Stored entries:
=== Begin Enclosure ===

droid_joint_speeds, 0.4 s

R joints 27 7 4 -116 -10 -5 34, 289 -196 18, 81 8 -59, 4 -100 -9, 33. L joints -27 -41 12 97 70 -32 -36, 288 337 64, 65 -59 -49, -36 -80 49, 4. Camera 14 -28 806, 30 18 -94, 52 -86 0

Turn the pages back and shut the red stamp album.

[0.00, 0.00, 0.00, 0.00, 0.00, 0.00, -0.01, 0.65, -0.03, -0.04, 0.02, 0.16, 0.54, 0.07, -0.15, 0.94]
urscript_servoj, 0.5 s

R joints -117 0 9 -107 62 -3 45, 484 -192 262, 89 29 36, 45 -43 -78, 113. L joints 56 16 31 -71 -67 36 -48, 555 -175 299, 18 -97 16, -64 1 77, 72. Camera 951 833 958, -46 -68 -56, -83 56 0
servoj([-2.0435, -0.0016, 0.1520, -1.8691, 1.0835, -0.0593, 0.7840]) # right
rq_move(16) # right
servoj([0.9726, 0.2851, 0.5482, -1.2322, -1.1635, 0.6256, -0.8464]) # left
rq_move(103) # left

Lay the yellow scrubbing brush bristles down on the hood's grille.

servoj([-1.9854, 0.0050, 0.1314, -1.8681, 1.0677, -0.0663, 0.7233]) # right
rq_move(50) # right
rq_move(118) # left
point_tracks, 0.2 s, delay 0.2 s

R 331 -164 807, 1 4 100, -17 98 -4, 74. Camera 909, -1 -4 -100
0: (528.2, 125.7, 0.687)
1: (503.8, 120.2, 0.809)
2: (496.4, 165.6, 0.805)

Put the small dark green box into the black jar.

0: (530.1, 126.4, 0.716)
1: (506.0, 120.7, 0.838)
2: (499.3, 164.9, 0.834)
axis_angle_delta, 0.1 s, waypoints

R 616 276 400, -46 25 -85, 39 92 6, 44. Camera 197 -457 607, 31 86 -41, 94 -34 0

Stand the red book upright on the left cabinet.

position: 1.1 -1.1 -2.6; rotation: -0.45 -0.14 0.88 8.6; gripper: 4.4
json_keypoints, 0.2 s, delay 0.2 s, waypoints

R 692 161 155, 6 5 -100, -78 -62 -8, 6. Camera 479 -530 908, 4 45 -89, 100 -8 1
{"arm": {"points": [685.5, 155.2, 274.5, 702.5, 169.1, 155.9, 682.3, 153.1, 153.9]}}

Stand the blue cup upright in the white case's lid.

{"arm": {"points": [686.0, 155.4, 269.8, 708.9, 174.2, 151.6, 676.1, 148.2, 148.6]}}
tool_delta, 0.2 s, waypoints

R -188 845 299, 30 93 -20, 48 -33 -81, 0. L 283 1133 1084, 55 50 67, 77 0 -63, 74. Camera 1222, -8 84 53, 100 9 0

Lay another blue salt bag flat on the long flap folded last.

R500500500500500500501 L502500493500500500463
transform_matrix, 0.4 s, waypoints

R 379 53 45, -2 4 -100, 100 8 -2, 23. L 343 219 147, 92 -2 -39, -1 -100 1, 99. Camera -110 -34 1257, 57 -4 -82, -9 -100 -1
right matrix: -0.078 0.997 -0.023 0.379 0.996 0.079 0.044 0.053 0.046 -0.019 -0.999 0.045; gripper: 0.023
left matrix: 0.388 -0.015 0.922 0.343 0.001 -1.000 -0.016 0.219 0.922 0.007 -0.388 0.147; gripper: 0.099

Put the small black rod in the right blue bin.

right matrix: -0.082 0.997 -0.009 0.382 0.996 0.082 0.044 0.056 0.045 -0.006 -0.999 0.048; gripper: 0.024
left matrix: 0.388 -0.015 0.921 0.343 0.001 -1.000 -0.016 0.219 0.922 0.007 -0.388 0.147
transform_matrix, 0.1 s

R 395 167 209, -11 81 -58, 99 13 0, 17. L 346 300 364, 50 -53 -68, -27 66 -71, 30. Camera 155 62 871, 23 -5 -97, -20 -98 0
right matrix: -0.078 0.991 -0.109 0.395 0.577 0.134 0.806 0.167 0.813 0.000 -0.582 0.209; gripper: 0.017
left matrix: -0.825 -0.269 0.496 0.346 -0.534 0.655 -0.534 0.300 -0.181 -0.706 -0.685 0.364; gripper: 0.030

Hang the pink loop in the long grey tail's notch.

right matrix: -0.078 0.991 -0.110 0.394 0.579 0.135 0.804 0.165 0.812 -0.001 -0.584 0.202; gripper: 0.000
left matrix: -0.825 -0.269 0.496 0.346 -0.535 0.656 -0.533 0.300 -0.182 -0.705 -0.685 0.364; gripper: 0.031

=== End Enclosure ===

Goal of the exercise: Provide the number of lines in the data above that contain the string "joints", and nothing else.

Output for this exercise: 2